ÉconomieLe luxe affiche une forme olympique et multiplie les records
Les marques de luxe ont affiché en 2021 une forme insolente et entendent maintenir leurs marges en 2022 malgré des coûts en hausse et l'inflation, ce qui devrait induire des hausses de prix.
Les géants du luxe ont annoncé des résultats financiers sur 2021 dépassant, parfois largement, ceux d’avant la pandémie, grâce notamment au dynamisme des ventes en Asie et aux États-Unis. Le No1 mondial LVMH a battu tous les records avec 64 milliards d’euros (près de 67 milliards de francs) de chiffre d’affaires soit 10 milliards de plus qu’en 2019 et un bénéfice net bondissant à 12 milliards d’euros contre 7,8 milliards en 2019.
Aussi Kering et Richemont
Kering (Gucci, Yves Saint Laurent, Bottega Veneta) dépasse ses ventes d’avant pandémie à 17,6 milliards d’euros (18,4 milliards de francs) en 2021 avec un bénéfice net de 3,17 milliards d’euros et Hermès frôle les 9 milliards d’euros de ventes avec un bénéfice net supérieur de près d’un milliard à celui d’avant la pandémie à 2,44 milliards.
Le groupe genevois Richemont, propriétaire de Cartier, qui publie ses résultats en décalé, a lui aussi annoncé mi-janvier pour son troisième trimestre des ventes en hausse de 38% par rapport au même trimestre de 2019 à 5,6 milliards d’euros (5,85 milliards de francs).
Confiance dans le luxe
Cette bonne santé financière n’a pas étonné les analystes. Dans son étude annuelle parue en novembre, le cabinet Bain and Company estimait que «le marché des produits de luxe personnels pourrait atteindre 360 à 380 milliards d’euros d’ici à 2025, avec une croissance soutenue de 6 à 8% par an.» Et ce ne sont pas les restrictions sanitaires et risques inflationnistes qui vont refroidir les ardeurs des groupes qui attaquent 2022 très confiants.
«Nous avons un avantage sur pas mal d’autres sociétés et d’autres groupes, c’est de pouvoir avoir une certaine flexibilité sur nos prix, donc face à l’inflation on a des moyens de réagir», a déclaré le patron de LVMH Bernard Arnault lors de la présentation des résultats.
Hausses des prix
La flexibilité sur les prix «est une des principales caractéristiques de l’industrie du luxe», estime la banque UBS dans une note de début février estimant que «les grandes marques telles que Louis Vuitton (LVMH) ont augmenté leurs prix au cours des 20 dernières années en moyenne de 2,5 fois le taux d’inflation.»

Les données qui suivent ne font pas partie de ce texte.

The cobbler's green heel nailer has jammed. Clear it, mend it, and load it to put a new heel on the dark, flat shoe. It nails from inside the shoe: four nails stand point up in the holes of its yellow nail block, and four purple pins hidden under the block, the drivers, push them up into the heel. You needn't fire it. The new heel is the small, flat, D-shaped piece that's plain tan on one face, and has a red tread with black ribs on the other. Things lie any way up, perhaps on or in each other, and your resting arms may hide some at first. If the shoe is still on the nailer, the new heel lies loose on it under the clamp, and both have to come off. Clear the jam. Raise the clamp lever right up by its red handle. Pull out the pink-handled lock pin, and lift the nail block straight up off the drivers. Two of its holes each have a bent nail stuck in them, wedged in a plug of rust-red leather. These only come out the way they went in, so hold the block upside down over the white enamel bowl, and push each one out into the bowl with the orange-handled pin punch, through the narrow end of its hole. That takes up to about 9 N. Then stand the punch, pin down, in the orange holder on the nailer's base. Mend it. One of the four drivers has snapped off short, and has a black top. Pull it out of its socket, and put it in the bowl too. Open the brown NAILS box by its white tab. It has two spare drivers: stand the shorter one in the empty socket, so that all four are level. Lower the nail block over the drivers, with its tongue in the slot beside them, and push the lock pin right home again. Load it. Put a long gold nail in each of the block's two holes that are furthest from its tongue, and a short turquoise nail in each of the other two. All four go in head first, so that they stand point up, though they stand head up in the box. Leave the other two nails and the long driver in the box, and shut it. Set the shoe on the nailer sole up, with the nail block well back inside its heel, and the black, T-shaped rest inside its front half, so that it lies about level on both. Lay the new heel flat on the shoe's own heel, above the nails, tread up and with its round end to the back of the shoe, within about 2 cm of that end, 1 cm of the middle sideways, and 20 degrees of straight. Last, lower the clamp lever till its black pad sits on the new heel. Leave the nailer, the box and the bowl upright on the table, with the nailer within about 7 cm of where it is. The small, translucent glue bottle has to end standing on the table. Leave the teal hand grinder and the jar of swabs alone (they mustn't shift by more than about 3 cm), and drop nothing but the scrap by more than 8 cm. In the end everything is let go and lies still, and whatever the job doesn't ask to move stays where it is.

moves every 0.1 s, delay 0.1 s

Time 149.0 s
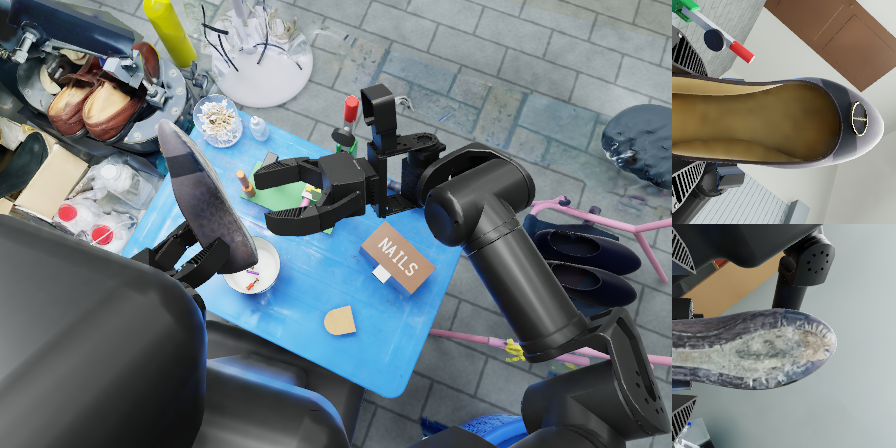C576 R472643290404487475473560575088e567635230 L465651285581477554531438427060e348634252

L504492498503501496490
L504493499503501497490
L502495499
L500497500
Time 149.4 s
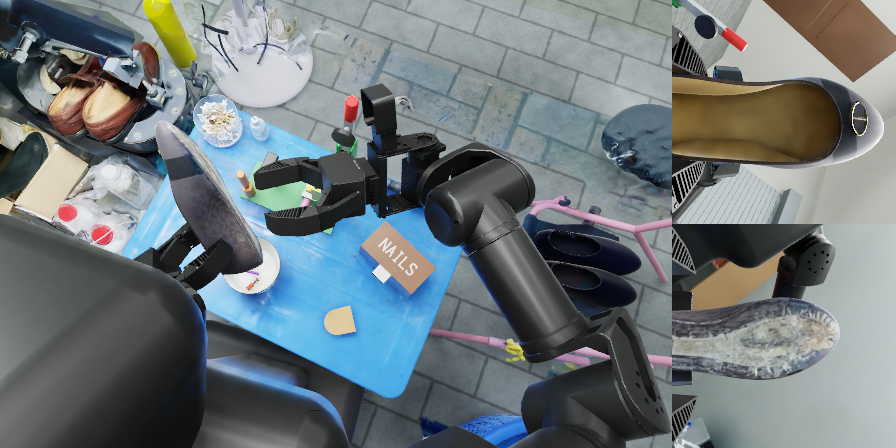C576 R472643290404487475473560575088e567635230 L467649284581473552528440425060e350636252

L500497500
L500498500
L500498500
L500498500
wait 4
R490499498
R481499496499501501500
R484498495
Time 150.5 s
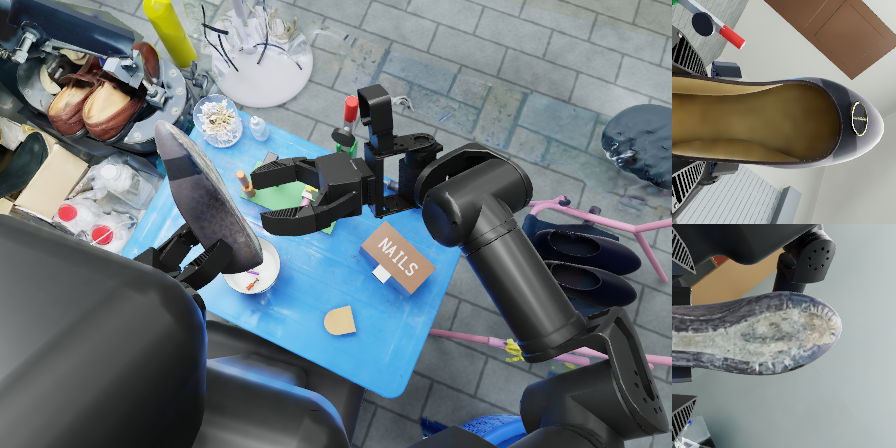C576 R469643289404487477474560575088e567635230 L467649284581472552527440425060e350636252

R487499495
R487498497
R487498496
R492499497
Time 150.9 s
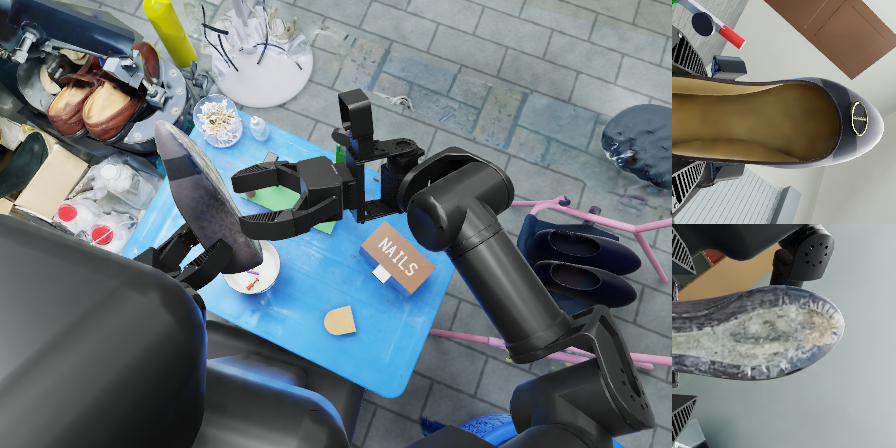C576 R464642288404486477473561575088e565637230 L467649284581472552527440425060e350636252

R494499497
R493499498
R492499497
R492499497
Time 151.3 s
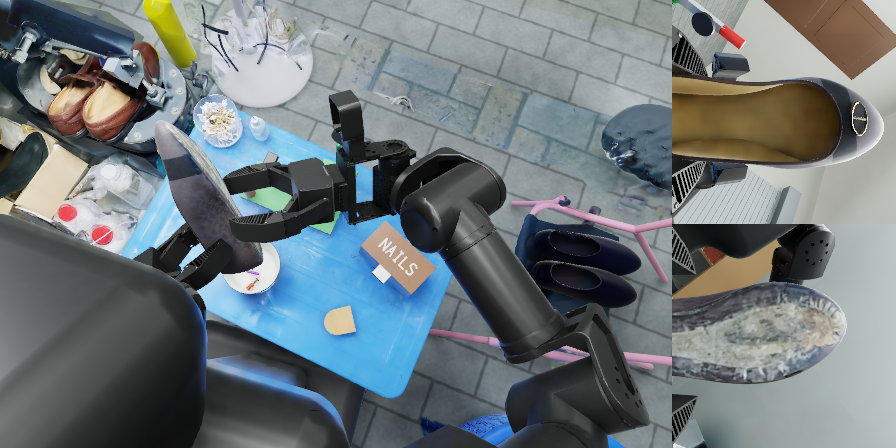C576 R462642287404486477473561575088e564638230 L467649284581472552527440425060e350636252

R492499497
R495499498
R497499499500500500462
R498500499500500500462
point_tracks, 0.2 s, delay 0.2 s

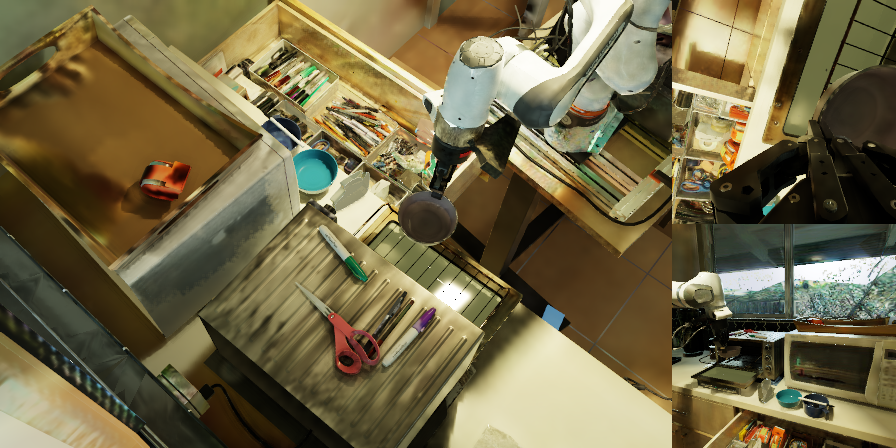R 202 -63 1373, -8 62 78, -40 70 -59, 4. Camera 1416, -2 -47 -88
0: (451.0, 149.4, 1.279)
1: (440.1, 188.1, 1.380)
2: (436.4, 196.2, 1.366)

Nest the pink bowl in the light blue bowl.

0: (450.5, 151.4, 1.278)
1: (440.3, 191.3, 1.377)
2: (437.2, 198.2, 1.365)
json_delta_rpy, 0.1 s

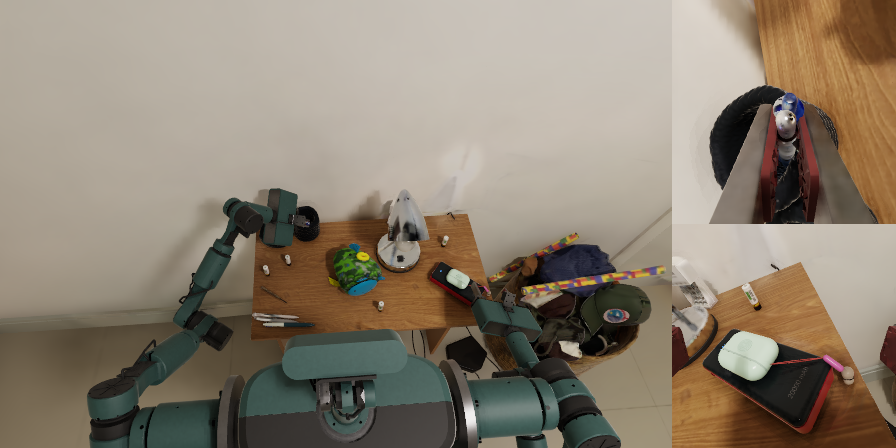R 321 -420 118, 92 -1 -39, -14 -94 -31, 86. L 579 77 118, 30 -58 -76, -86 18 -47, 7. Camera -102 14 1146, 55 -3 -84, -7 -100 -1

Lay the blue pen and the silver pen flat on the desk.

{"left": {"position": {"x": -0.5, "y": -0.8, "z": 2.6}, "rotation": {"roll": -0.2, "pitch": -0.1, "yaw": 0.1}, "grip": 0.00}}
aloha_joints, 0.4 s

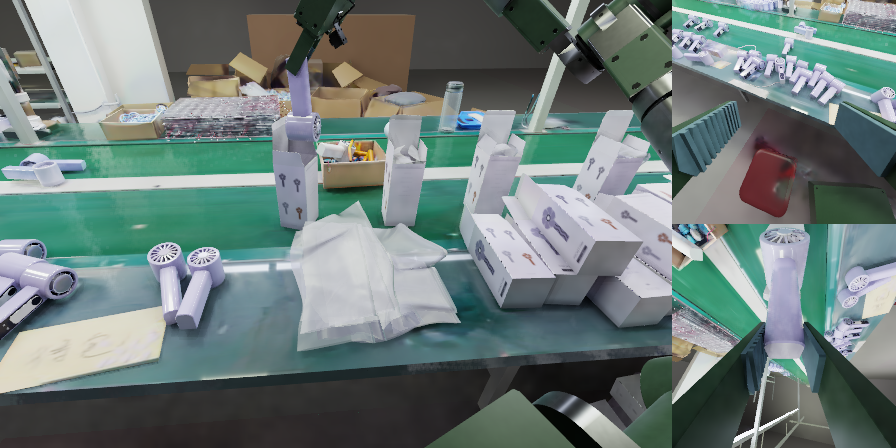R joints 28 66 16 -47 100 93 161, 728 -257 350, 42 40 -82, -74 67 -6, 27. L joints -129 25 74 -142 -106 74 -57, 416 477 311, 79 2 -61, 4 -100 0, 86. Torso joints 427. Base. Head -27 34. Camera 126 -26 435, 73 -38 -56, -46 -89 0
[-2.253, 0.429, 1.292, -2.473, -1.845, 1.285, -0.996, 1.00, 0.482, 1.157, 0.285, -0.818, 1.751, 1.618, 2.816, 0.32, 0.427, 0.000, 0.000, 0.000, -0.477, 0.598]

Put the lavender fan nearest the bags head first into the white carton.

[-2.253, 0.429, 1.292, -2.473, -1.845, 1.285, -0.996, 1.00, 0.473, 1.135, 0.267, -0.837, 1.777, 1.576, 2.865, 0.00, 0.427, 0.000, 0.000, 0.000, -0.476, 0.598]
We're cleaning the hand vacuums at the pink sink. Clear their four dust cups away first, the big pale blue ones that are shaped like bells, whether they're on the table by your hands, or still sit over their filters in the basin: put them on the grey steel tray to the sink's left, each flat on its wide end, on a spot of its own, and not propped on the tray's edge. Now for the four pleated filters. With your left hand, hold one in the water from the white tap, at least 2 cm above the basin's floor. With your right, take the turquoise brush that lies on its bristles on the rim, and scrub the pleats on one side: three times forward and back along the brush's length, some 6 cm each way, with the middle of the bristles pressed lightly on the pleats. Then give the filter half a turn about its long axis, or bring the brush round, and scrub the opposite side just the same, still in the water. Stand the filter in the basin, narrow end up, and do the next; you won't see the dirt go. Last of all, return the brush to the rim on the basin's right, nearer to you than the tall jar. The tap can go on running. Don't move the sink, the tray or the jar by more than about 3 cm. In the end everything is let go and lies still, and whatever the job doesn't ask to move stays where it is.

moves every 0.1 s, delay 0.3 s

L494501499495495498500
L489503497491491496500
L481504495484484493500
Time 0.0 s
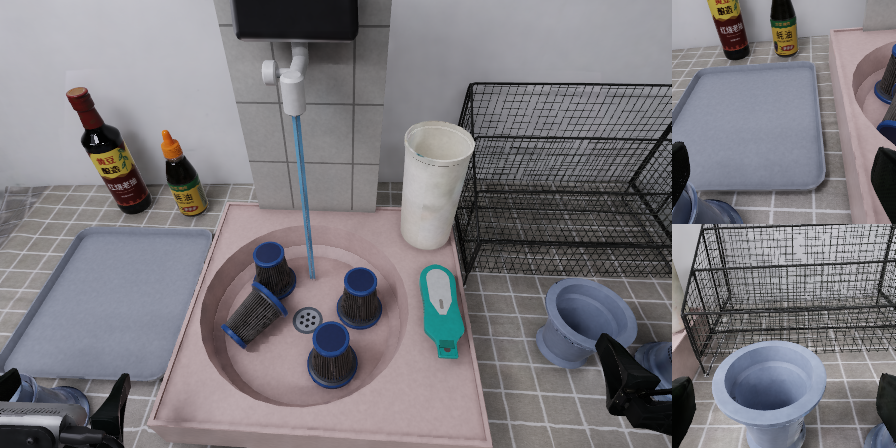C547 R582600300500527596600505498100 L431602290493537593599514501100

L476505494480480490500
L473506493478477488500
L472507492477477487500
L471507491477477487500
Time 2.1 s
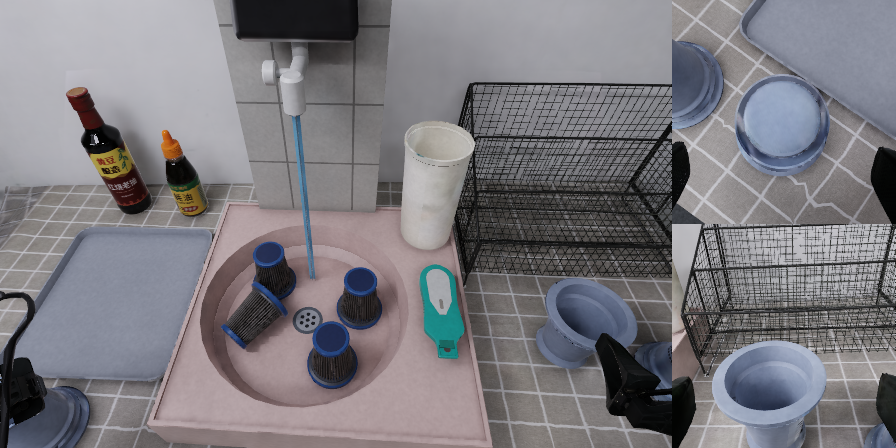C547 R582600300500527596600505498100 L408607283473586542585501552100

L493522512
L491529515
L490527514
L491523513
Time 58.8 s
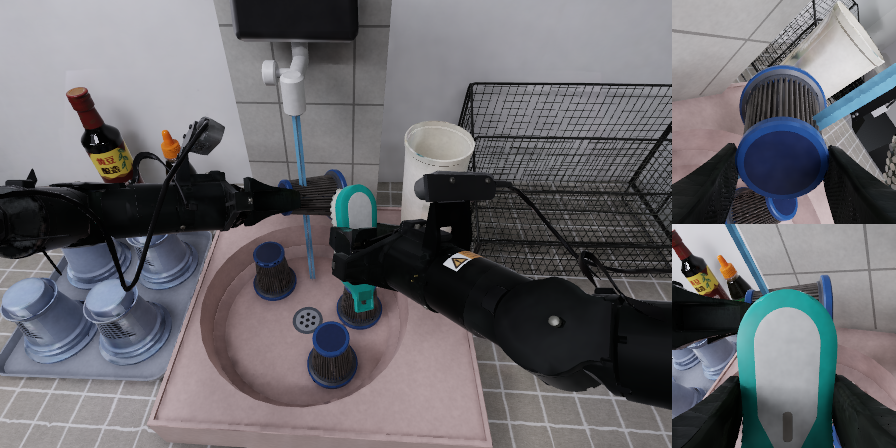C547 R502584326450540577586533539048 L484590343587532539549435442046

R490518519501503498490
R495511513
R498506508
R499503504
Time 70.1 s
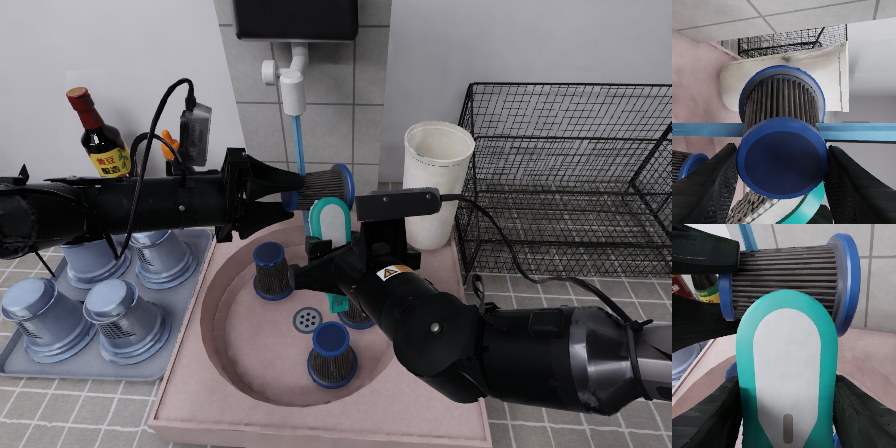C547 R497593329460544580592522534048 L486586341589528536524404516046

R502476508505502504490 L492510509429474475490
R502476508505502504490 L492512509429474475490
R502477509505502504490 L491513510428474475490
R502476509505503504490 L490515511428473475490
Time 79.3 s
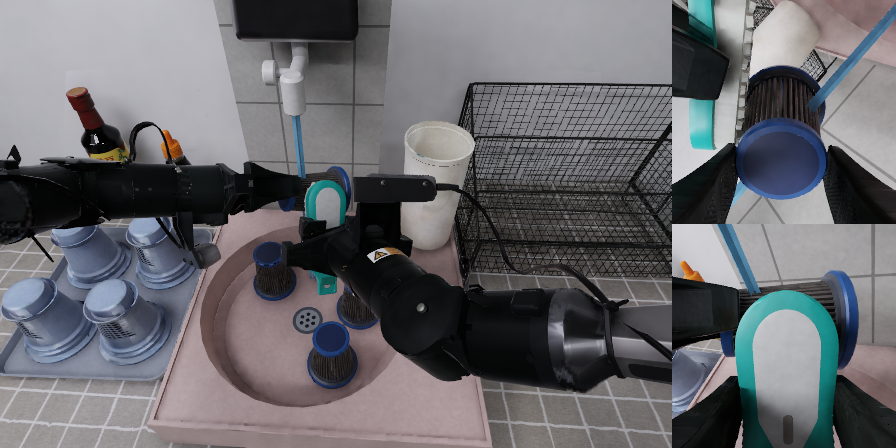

«Travailler la désirabilité»
«A chaque nouvelle saison, on crée une nouvelle collection, on revoit toutes les matrices de prix», a expliqué le patron de Kering François-Henri Pinault lors de la présentation des résultats à la presse. Mais s’il note depuis quelque temps «une inflation gigantesque sur les transports», il attribue les hausses de prix aussi au fait de «travailler la désirabilité des maisons», selon lui, qui passe par «la sophistication des produits», la «montée en gamme», avec «des produits dont le prix augmente».
Augmentations chez Rolex
«Dans certains cas, la demande dépasse l’offre, ce qui signifie que les consommateurs vont à la fois acheter et accepter de payer des prix plus élevés», explique la banque HSBC dans une note de janvier. Rolex, «qui s’est largement abstenu d’augmenter ses prix au cours des deux dernières années, a démarré l’année 2022 avec des hausses de prix moyennes de plus de 3% et, pour certains modèles, elles ont atteint jusqu’à 12%», selon cette note.
Attention aux hausses brusques
Hermès, qui a fait face à une demande «très forte» de ses produits, augmente ses prix une fois par an, selon son gérant Axel Dumas interrogé sur le sujet lors de la présentation de ses résultats. «Tous nos produits ont les mêmes marges, on ne joue pas avec nos prix. Ils sont liés au prix de fabrication et pas à leur désirabilité», a-t-il expliqué, estimant l’augmentation autour de 3,5%. La fabrication artisanale des sacs fait qu’ils «sont peut-être moins soumis que d’autres aux prix de l’énergie et des matières premières», a-t-il ajouté.
Attention toutefois à ces hausses de prix, prévient Arnaud Cadart, gérant de portefeuille chez Flornoy, «cela peut freiner les achats». «Il y a des limites. Un sac à 1000 euros qui passe à 1200 euros le lendemain, cela peut freiner la demande», ajoute-t-il.